Author Lucinda Hawksley, a descendant of the elder Charles Dickens, has written that "the girls' begging letter" caused embarrassment for their uncle, London barrister Henry Fielding Dickens, while the daughters of another uncle, Alfred D'Orsay Tennyson Dickens, gave an interview to a newspaper in Australia, where they had been raised, to make clear that they were not seeking any part of the funds.

Dickens's biographer Claire Tomalin said Charles Walter, only son of Dickens Jr., had been disowned by the family for marrying Ella Dare, a barmaid. Sydney Margaret went on to marry architect Thomas Bostock Whinney. Ethel died in 1936 of an overdose of phenobarbital at her flat in Chelsea, London.

==Bibliography==
Dickens's publications include:
- 1879 – The life of Charles James Mathews, chiefly autobiographical, with selections from his correspondence and speeches.
- 1879 – Dickens's Dictionary of London: An Unconventional Handbook.
- 1879 – Dickens's Dictionary of the Thames, from its source to the Nore.
- 1881 – Dickens's Dictionary of Days.
- 1882 – Dickens's Dictionary of Paris: An Unconventional Handbook.
- 1884 – A Dictionary of the University of Cambridge.
- 1884 – A Dictionary of the University of Oxford.

He also wrote the introductions to many posthumous reprints of his father's books, such as Barnaby Rudge, Oliver Twist, Bleak House, and Little Dorrit, providing biographical and bibliographical insights.

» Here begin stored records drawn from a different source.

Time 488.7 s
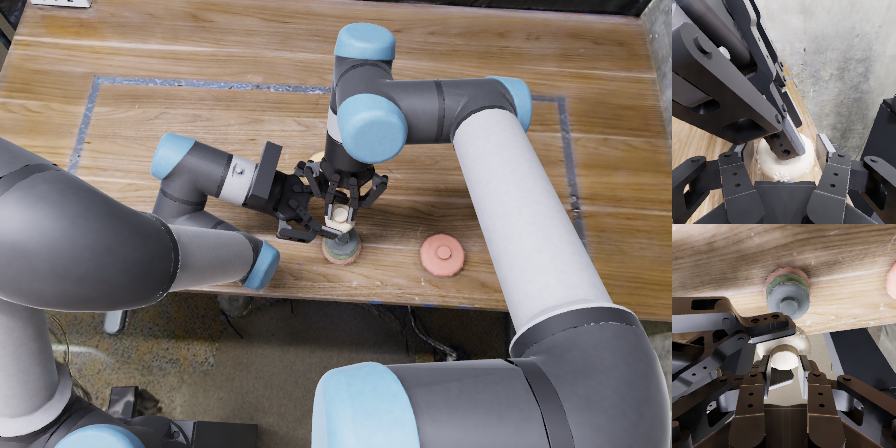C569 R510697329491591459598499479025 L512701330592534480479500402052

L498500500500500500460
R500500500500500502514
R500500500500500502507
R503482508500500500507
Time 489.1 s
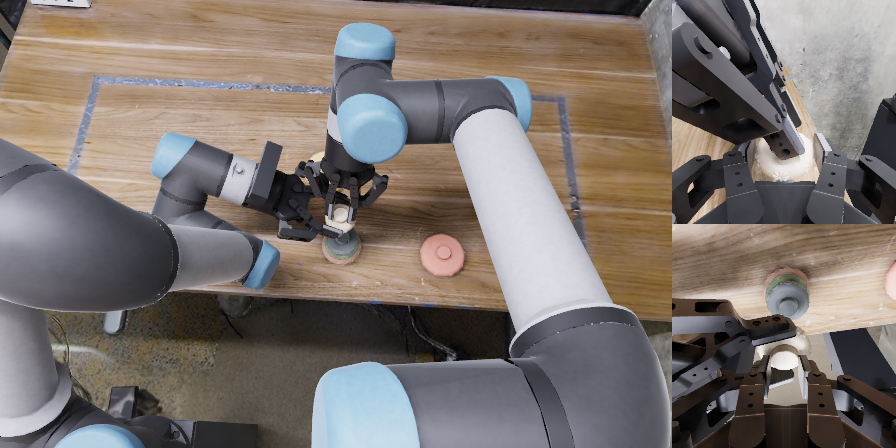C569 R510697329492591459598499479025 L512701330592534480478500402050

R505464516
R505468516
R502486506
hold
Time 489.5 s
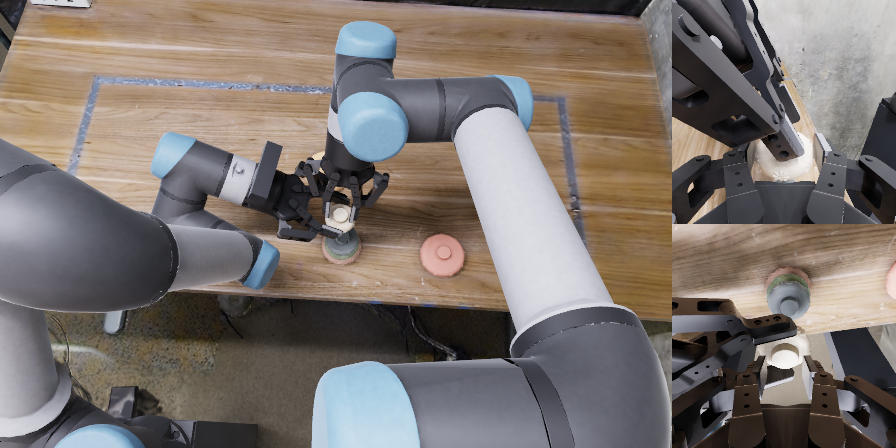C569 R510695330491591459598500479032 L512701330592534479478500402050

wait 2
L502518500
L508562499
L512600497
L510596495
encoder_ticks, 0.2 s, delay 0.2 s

His Reminiscences of My Father was published posthumously in 1934.

===Dickens's Dictionary of London===

Dickens's Dictionary of London: An Unconventional Handbook is the main book of Charles Dickens Jr. It was first published in London in 1879, by "Charles Dickens and Evans" (Dickens Jr. and his father-in-law, publisher Frederick Evans).

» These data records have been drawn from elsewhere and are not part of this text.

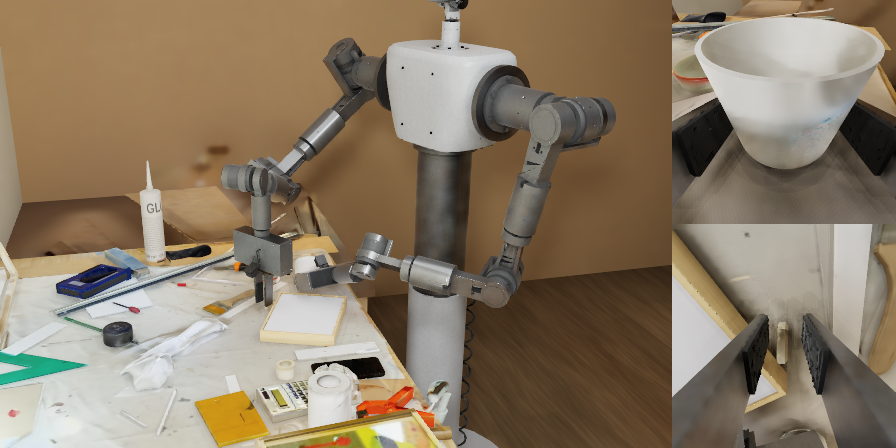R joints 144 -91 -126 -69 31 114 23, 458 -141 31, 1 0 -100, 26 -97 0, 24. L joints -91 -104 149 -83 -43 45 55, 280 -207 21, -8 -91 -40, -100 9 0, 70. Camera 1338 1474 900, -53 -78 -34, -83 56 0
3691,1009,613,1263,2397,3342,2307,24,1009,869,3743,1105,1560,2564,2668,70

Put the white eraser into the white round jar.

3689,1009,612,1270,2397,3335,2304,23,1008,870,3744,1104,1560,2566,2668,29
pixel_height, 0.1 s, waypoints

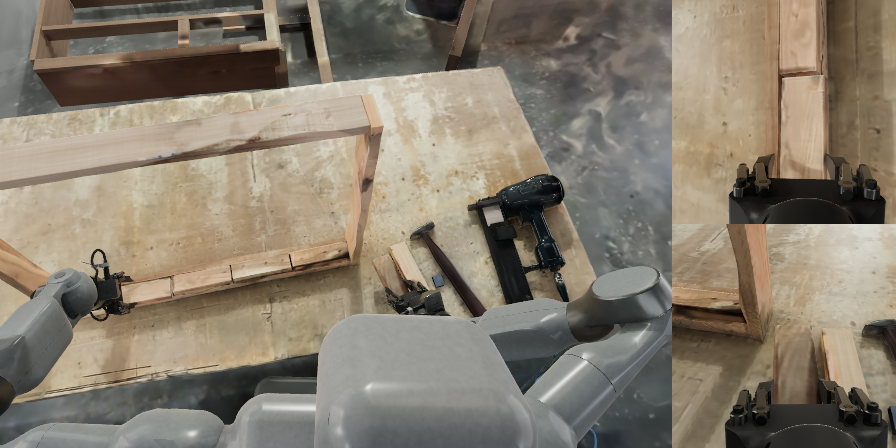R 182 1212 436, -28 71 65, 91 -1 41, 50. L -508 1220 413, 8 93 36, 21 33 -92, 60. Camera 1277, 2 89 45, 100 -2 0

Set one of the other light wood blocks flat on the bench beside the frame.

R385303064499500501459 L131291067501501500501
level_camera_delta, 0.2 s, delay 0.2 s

The book was then updated and reprinted every year until the author's death, from 1880 (second year) to the final 1896–1897 edition (eighteenth year). His dictionaries had been picked up in 1882 by Macmillan & Co. who printed them until 1889, after which it was again published by Dickens and Evans through J. Smith.

===Dickens's Dictionary of the Thames===

Dickens's Dictionary of the Thames, From Oxford to the Nore: An Unconventional Handbook is the second book of Charles Dickens Jr. The "1880" edition was first published in London in 1879, by "Charles Dickens and Evans" (Dickens Jr. and his father-in-law, publisher Frederick Evans). The next 1880 edition and further were slightly retitled to Dickens's Dictionary of the Thames, From Its Source to the Nore: An Unconventional Handbook.

The book was then updated and reprinted every year until the author's death, from 1880 to the final 1896 edition. His dictionaries had been picked up in 1882 by Macmillan & Co. who printed them until 1889, after which it was again published by Dickens and Evans through J. Smith.